Physical characteristics
- Source: Padinalkad Ghat Reserve Forest, Karnataka
- • location: Kodagu District, India
- • coordinates: 12°14′10″N 75°37′25″E﻿ / ﻿12.23611°N 75.62361°E
- • elevation: 1,520 m (4,990 ft)
- Mouth: Arabian Sea
- • location: Near Thuruthy, Nileshwaram, India
- • coordinates: 12°06′15″N 75°08′20″E﻿ / ﻿12.10417°N 75.13889°E
- • elevation: 0 m (0 ft)
- Length: 64 km (40 mi)
- Basin size: 561 km (349 mi)

Basin features
- • left: Chaithravahini River
- • right: Pulingome River

= Kariangode River =

River in India

Kariankode River also known as Tejaswini River is one among the 44 rivers flowing through Kerala state. Kariankode River is a major river that forms the boundary between Kasaragod district and Kannur district of Kerala state. It is also the second largest river in Kasaragod district running through the hills and dales of Vellarikundu, Hosdurg and Payyanur Taluks. Places like Pulingome, Cherupuzha, Kakkadavu, Perumbatta, Mukkada, Kayyur, Kilayikode and Andol are situated at the bank of this river.

==Origin==
Kariangode River originates from Coorg Hills in the reserve forest of Coorg in the state of Karnataka.

==Tributaries==
- The upper headwaters are fed mainly by the Mundore, Padimalahole and Ariakkadavuhole tributaries. Originating in the Coorg hills of Karnataka, these small mountain streams (hole denotes a stream in Kannada) unite in the forest to form the source of the Kariangode River.
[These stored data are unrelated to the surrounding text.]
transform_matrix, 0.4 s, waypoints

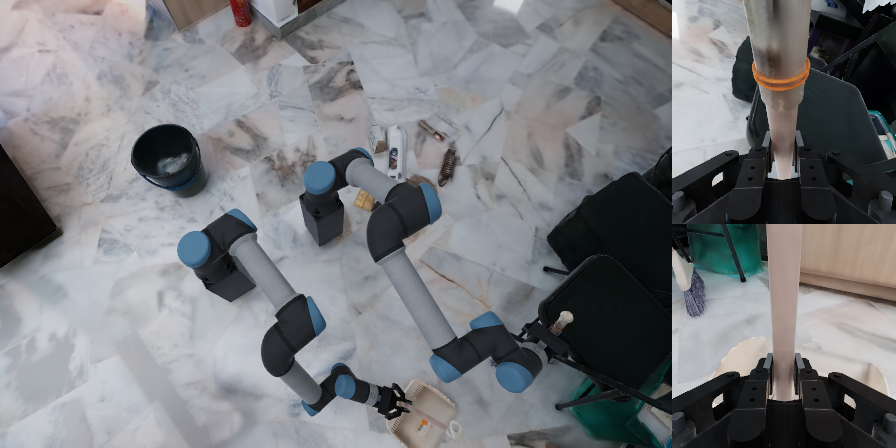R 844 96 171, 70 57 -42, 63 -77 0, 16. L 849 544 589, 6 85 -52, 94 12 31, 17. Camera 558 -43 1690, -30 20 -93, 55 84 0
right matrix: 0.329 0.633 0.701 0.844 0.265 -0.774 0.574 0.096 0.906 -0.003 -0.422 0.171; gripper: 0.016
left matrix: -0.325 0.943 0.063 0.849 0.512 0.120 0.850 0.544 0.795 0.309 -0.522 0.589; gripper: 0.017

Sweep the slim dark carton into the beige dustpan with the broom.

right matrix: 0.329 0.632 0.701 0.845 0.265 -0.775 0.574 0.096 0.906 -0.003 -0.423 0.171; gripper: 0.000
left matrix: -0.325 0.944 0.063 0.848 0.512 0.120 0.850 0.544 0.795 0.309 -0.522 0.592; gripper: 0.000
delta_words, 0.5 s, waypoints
- As the Kariangode River flows through Kerala, its lower stretches are joined by two major tributaries — the Chaithravahini and Pulingome rivers.

==Tourism==
Adventure tourism activities are conducted on the Kariangode River, also known as the Tejaswini River. White-water rafting is conducted on stretches of the Kariangode River, near Cherupuzha in Kannur district. A 12.5 km section is used for rafting during the monsoon and post-monsoon periods. Rafts typically carry 6 to 7 participants and are operated by trained guides. The activity is managed by licensed operators under safety protocols set by local authorities.

==Bridges on Kariangode River==
There are many bridges over Kariangode river. The main bridges include Pulingome bridge, Cherupuzha bridge, Kollada bridge, Kakadavu bridge, Perumbatta bridge, Mukkada bridge, Arayakadav bridge, Andol Poorakkadav hanging bridge, Kariangode bridge and Kottapuram bridge.